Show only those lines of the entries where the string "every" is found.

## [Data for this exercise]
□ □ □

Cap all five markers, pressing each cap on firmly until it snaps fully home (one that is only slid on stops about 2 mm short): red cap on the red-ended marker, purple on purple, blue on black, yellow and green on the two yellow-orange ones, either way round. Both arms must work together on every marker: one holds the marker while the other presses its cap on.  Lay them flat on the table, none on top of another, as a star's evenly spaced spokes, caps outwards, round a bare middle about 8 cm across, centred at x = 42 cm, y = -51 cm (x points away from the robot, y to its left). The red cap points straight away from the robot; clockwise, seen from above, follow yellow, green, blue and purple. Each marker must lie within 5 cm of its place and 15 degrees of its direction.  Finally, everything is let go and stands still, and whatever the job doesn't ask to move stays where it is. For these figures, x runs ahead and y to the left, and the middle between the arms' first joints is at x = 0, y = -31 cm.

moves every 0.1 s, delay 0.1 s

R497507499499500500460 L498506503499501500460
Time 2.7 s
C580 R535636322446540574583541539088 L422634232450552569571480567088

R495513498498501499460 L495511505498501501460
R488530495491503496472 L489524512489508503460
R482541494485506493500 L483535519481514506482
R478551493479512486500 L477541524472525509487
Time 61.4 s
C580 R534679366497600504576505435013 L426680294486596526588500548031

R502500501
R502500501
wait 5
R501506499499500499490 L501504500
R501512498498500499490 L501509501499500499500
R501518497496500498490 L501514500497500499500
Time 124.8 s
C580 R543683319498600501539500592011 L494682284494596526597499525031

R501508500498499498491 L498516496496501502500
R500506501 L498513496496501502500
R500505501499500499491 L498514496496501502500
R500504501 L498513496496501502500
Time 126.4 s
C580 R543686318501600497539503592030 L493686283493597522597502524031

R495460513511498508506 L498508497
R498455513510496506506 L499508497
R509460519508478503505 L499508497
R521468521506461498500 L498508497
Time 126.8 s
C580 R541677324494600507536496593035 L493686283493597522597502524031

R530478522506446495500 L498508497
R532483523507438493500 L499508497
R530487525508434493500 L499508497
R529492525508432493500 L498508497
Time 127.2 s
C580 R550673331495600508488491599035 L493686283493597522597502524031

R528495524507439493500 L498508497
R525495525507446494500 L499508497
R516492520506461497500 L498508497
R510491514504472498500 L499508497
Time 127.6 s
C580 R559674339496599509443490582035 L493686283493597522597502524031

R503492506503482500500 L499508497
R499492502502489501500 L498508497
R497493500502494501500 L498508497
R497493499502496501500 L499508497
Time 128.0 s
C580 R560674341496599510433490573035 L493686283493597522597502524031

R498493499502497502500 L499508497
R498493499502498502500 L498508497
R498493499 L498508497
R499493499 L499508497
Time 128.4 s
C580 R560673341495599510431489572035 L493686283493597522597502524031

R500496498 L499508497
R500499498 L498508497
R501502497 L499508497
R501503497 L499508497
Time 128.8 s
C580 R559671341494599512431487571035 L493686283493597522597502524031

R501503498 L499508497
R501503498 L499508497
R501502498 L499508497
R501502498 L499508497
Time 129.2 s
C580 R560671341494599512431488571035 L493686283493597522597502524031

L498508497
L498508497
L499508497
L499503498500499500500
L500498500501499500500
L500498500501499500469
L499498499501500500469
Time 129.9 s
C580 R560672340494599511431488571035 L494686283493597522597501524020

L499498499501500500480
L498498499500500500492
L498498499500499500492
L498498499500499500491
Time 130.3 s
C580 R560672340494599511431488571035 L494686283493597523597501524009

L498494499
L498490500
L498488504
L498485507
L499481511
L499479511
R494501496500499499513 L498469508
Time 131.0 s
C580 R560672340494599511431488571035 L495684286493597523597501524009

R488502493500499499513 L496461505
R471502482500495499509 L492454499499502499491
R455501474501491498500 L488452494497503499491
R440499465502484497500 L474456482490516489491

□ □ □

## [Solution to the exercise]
Cap all five markers, pressing each cap on firmly until it snaps fully home (one that is only slid on stops about 2 mm short): red cap on the red-ended marker, purple on purple, blue on black, yellow and green on the two yellow-orange ones, either way round. Both arms must work together on every marker: one holds the marker while the other presses its cap on.  Lay them flat on the table, none on top of another, as a star's evenly spaced spokes, caps outwards, round a bare middle about 8 cm across, centred at x = 42 cm, y = -51 cm (x points away from the robot, y to its left). The red cap points straight away from the robot; clockwise, seen from above, follow yellow, green, blue and purple. Each marker must lie within 5 cm of its place and 15 degrees of its direction.  Finally, everything is let go and stands still, and whatever the job doesn't ask to move stays where it is. For these figures, x runs ahead and y to the left, and the middle between the arms' first joints is at x = 0, y = -31 cm.
moves every 0.1 s, delay 0.1 s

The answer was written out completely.